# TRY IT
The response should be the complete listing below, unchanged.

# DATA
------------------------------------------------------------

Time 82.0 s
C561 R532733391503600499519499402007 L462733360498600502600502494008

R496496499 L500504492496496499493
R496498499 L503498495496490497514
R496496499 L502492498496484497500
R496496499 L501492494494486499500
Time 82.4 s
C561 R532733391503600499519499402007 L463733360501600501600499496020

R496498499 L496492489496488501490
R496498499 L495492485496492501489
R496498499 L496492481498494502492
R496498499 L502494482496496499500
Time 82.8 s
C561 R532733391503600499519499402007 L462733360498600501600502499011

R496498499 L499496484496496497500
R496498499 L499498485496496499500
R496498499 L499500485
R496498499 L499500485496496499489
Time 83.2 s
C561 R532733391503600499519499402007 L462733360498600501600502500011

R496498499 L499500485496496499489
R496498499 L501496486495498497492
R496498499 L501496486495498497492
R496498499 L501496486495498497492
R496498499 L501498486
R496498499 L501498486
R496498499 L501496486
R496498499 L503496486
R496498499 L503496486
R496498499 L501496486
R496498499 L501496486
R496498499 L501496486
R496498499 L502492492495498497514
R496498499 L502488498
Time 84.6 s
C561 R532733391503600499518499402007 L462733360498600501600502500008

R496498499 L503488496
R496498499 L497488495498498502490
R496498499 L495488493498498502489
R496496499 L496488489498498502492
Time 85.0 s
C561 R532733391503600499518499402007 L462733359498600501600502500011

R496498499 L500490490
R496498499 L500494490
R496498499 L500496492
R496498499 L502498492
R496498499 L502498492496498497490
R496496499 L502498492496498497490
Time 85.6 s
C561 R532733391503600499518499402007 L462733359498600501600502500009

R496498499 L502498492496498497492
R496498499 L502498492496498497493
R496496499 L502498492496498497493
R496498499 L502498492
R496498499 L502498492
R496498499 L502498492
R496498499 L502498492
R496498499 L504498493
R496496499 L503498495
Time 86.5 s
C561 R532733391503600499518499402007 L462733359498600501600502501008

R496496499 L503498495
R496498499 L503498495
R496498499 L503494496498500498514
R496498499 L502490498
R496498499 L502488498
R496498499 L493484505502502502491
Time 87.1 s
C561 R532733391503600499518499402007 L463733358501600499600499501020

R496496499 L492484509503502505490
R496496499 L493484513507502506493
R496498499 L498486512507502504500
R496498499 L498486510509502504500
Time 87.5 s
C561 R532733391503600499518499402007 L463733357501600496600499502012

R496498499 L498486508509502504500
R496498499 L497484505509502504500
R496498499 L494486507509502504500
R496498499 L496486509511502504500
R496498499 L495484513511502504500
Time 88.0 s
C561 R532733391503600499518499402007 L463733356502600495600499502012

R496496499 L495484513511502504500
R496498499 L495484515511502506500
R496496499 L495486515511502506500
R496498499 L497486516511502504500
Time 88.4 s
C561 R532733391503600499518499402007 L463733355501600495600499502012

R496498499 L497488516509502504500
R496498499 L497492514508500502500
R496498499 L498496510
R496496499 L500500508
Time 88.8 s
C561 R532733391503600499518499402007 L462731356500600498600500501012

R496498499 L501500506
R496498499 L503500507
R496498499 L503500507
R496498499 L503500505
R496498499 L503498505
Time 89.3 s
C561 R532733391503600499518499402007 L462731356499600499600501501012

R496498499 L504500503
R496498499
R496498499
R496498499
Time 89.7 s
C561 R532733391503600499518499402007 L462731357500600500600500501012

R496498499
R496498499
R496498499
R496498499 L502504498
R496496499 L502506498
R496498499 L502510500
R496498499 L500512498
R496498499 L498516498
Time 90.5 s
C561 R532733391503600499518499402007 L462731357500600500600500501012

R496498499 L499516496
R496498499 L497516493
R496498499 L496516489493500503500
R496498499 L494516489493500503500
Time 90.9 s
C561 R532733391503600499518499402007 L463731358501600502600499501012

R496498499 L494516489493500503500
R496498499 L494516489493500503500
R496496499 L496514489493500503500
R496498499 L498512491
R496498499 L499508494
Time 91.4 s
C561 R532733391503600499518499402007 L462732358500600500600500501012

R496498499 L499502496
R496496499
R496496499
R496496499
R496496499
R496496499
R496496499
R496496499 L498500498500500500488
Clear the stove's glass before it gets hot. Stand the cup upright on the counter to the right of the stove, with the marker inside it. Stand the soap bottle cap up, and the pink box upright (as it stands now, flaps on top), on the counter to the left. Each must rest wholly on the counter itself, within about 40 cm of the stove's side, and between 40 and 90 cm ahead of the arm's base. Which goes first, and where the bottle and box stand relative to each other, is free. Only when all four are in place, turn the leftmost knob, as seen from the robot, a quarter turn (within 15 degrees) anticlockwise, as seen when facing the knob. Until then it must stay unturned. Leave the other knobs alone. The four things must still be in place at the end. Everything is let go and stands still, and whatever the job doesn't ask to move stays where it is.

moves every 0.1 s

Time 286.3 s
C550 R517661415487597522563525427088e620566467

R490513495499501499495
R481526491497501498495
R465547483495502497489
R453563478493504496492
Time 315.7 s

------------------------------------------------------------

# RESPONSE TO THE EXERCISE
Time 82.0 s
C561 R532733391503600499519499402007 L462733360498600502600502494008

R496496499 L500504492496496499493
R496498499 L503498495496490497514
R496496499 L502492498496484497500
R496496499 L501492494494486499500
Time 82.4 s
C561 R532733391503600499519499402007 L463733360501600501600499496020

R496498499 L496492489496488501490
R496498499 L495492485496492501489
R496498499 L496492481498494502492
R496498499 L502494482496496499500
Time 82.8 s
C561 R532733391503600499519499402007 L462733360498600501600502499011

R496498499 L499496484496496497500
R496498499 L499498485496496499500
R496498499 L499500485
R496498499 L499500485496496499489
Time 83.2 s
C561 R532733391503600499519499402007 L462733360498600501600502500011

R496498499 L499500485496496499489
R496498499 L501496486495498497492
R496498499 L501496486495498497492
R496498499 L501496486495498497492
R496498499 L501498486
R496498499 L501498486
R496498499 L501496486
R496498499 L503496486
R496498499 L503496486
R496498499 L501496486
R496498499 L501496486
R496498499 L501496486
R496498499 L502492492495498497514
R496498499 L502488498
Time 84.6 s
C561 R532733391503600499518499402007 L462733360498600501600502500008

R496498499 L503488496
R496498499 L497488495498498502490
R496498499 L495488493498498502489
R496496499 L496488489498498502492
Time 85.0 s
C561 R532733391503600499518499402007 L462733359498600501600502500011

R496498499 L500490490
R496498499 L500494490
R496498499 L500496492
R496498499 L502498492
R496498499 L502498492496498497490
R496496499 L502498492496498497490
Time 85.6 s
C561 R532733391503600499518499402007 L462733359498600501600502500009

R496498499 L502498492496498497492
R496498499 L502498492496498497493
R496496499 L502498492496498497493
R496498499 L502498492
R496498499 L502498492
R496498499 L502498492
R496498499 L502498492
R496498499 L504498493
R496496499 L503498495
Time 86.5 s
C561 R532733391503600499518499402007 L462733359498600501600502501008

R496496499 L503498495
R496498499 L503498495
R496498499 L503494496498500498514
R496498499 L502490498
R496498499 L502488498
R496498499 L493484505502502502491
Time 87.1 s
C561 R532733391503600499518499402007 L463733358501600499600499501020

R496496499 L492484509503502505490
R496496499 L493484513507502506493
R496498499 L498486512507502504500
R496498499 L498486510509502504500
Time 87.5 s
C561 R532733391503600499518499402007 L463733357501600496600499502012

R496498499 L498486508509502504500
R496498499 L497484505509502504500
R496498499 L494486507509502504500
R496498499 L496486509511502504500
R496498499 L495484513511502504500
Time 88.0 s
C561 R532733391503600499518499402007 L463733356502600495600499502012

R496496499 L495484513511502504500
R496498499 L495484515511502506500
R496496499 L495486515511502506500
R496498499 L497486516511502504500
Time 88.4 s
C561 R532733391503600499518499402007 L463733355501600495600499502012

R496498499 L497488516509502504500
R496498499 L497492514508500502500
R496498499 L498496510
R496496499 L500500508
Time 88.8 s
C561 R532733391503600499518499402007 L462731356500600498600500501012

R496498499 L501500506
R496498499 L503500507
R496498499 L503500507
R496498499 L503500505
R496498499 L503498505
Time 89.3 s
C561 R532733391503600499518499402007 L462731356499600499600501501012

R496498499 L504500503
R496498499
R496498499
R496498499
Time 89.7 s
C561 R532733391503600499518499402007 L462731357500600500600500501012

R496498499
R496498499
R496498499
R496498499 L502504498
R496496499 L502506498
R496498499 L502510500
R496498499 L500512498
R496498499 L498516498
Time 90.5 s
C561 R532733391503600499518499402007 L462731357500600500600500501012

R496498499 L499516496
R496498499 L497516493
R496498499 L496516489493500503500
R496498499 L494516489493500503500
Time 90.9 s
C561 R532733391503600499518499402007 L463731358501600502600499501012

R496498499 L494516489493500503500
R496498499 L494516489493500503500
R496496499 L496514489493500503500
R496498499 L498512491
R496498499 L499508494
Time 91.4 s
C561 R532733391503600499518499402007 L462732358500600500600500501012

R496498499 L499502496
R496496499
R496496499
R496496499
R496496499
R496496499
R496496499
R496496499 L498500498500500500488
Clear the stove's glass before it gets hot. Stand the cup upright on the counter to the right of the stove, with the marker inside it. Stand the soap bottle cap up, and the pink box upright (as it stands now, flaps on top), on the counter to the left. Each must rest wholly on the counter itself, within about 40 cm of the stove's side, and between 40 and 90 cm ahead of the arm's base. Which goes first, and where the bottle and box stand relative to each other, is free. Only when all four are in place, turn the leftmost knob, as seen from the robot, a quarter turn (within 15 degrees) anticlockwise, as seen when facing the knob. Until then it must stay unturned. Leave the other knobs alone. The four things must still be in place at the end. Everything is let go and stands still, and whatever the job doesn't ask to move stays where it is.

moves every 0.1 s

Time 286.3 s
C550 R517661415487597522563525427088e620566467

R490513495499501499495
R481526491497501498495
R465547483495502497489
R453563478493504496492
Time 315.7 s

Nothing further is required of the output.